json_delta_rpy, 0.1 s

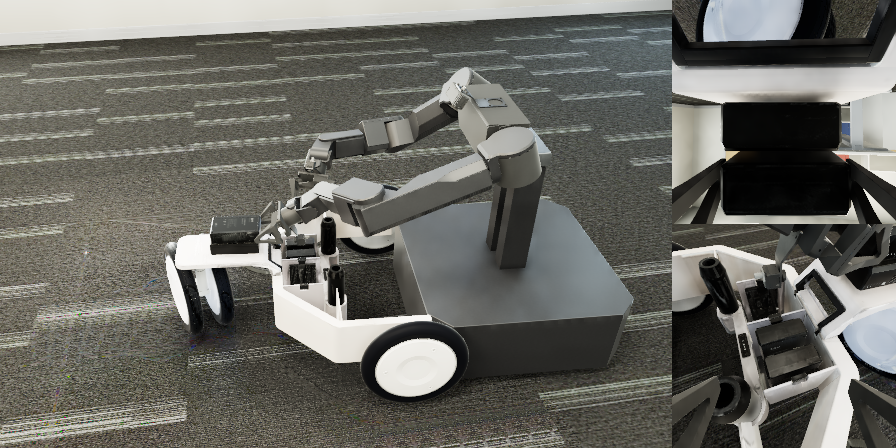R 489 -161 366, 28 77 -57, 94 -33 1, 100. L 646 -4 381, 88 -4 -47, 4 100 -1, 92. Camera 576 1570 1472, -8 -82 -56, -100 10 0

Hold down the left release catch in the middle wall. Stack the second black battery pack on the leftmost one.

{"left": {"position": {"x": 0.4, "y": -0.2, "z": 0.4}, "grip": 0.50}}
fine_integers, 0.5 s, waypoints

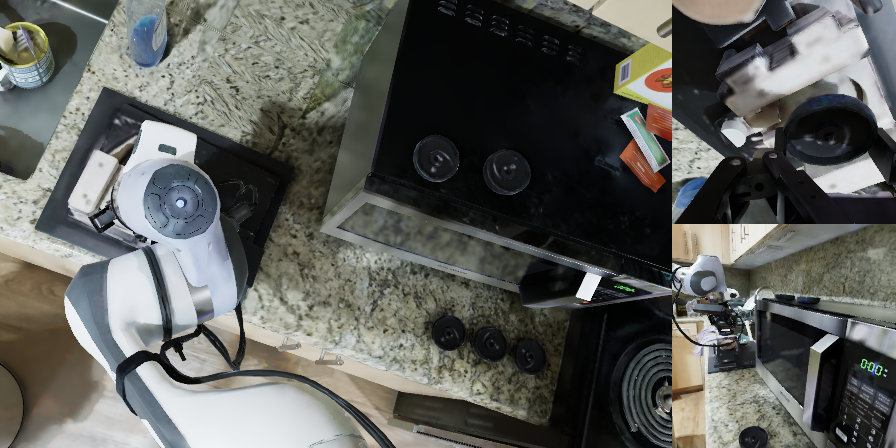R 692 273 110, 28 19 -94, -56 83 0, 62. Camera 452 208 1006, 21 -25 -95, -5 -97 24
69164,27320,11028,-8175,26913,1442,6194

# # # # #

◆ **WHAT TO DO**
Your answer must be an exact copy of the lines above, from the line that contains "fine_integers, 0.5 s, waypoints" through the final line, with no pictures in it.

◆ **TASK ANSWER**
fine_integers, 0.5 s, waypoints

R 692 273 110, 28 19 -94, -56 83 0, 62. Camera 452 208 1006, 21 -25 -95, -5 -97 24
69164,27320,11028,-8175,26913,1442,6194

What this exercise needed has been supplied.